A University That Runs a State, by Frank Parker Stockbridge, and
What I am Trying To Do, by Adolph O. Eberhardt. Both in the World’s Work. In Wisconsin, the university “writes many of its laws, directs much of its public service, increases its crops, makes better farmers and housekeepers, conducts correspondence schools, and carries a college education to the door of every citizen who wants it.” In Minnesota a governor who writes of his own plans, is trying to keep farmers on their farms, by using a generous state educational fund, with further grants by the Legislature, to make the country school houses centers for social intercourse for recreation and for practical instruction in agriculture and household economics.
Consumers’ Co-operation, by Albert Sonnichsen, and Co-operation in Wisconsin, by Robert A. Campbell. Both in the Review of Reviews. A résumé by the secretary of the co-operative league of the progress of the co-operative movement in Europe and America, supplemented by the intensive study of one state by an official of the State Board of Public Affairs, created last year with instruction, to make a special study of the state experience in this field.

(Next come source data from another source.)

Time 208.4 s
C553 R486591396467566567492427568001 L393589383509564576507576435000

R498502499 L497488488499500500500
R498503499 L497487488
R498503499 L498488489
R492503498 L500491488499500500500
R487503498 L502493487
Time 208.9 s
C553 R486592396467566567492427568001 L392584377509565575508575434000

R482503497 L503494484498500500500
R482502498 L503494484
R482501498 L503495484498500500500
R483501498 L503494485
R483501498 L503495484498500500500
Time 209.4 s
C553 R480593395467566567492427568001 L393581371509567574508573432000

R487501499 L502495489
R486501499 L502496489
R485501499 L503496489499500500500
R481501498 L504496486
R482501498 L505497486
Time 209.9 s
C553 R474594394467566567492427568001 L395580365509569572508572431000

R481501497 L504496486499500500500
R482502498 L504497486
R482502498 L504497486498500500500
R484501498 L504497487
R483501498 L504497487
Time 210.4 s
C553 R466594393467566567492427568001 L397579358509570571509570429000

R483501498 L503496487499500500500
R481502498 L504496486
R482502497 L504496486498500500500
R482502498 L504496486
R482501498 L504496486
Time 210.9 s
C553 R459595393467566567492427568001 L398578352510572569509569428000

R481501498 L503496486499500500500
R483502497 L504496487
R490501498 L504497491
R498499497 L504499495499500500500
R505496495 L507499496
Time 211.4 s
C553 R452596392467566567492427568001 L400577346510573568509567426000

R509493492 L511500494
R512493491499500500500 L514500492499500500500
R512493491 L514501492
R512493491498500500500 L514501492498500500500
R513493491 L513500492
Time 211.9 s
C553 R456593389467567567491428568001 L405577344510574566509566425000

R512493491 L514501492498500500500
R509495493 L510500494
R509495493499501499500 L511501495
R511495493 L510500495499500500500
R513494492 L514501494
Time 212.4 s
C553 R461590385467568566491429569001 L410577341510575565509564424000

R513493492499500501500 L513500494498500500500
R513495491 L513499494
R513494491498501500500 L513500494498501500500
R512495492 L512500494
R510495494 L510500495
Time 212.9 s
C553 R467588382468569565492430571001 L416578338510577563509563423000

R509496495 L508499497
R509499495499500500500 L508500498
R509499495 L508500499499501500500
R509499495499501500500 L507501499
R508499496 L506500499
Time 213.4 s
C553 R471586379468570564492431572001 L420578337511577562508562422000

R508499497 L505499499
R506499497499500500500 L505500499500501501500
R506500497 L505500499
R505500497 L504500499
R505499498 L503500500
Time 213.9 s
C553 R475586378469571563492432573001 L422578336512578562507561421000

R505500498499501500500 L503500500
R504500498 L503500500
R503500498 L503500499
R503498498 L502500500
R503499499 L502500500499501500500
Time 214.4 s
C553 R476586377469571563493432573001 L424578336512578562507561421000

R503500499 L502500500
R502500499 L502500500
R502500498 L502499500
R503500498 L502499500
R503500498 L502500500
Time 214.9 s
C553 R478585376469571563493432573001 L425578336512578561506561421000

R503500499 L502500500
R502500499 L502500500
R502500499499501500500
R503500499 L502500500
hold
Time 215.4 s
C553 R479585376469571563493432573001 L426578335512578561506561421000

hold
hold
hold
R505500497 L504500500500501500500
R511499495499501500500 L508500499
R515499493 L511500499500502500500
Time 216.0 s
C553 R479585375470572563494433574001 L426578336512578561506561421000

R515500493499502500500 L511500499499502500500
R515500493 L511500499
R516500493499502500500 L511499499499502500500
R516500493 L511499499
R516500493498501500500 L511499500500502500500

Industrial Peace and War. By Everett P. Wheeler. Atlantic Monthly. A plea for a compulsory arbitral tribunal, which would substitute continual peace for recurrent warfare in the relations of labor and capital. Mr. Wheeler does not believe such a method of settling labor disputes would be impracticable or unsuited to American conditions or that the compulsory powers of such a tribunal should be any more repugnant to our ideas of liberty than is the power of our courts to decide disputes between individuals.
THE FOOL
Mary Eleanor Roberts in the Independent
There’s a fool runs the mission, that place on the pike,
For darkies, and dagoes, and bums, and the like,
And if I had his job, why I’d go on a strike.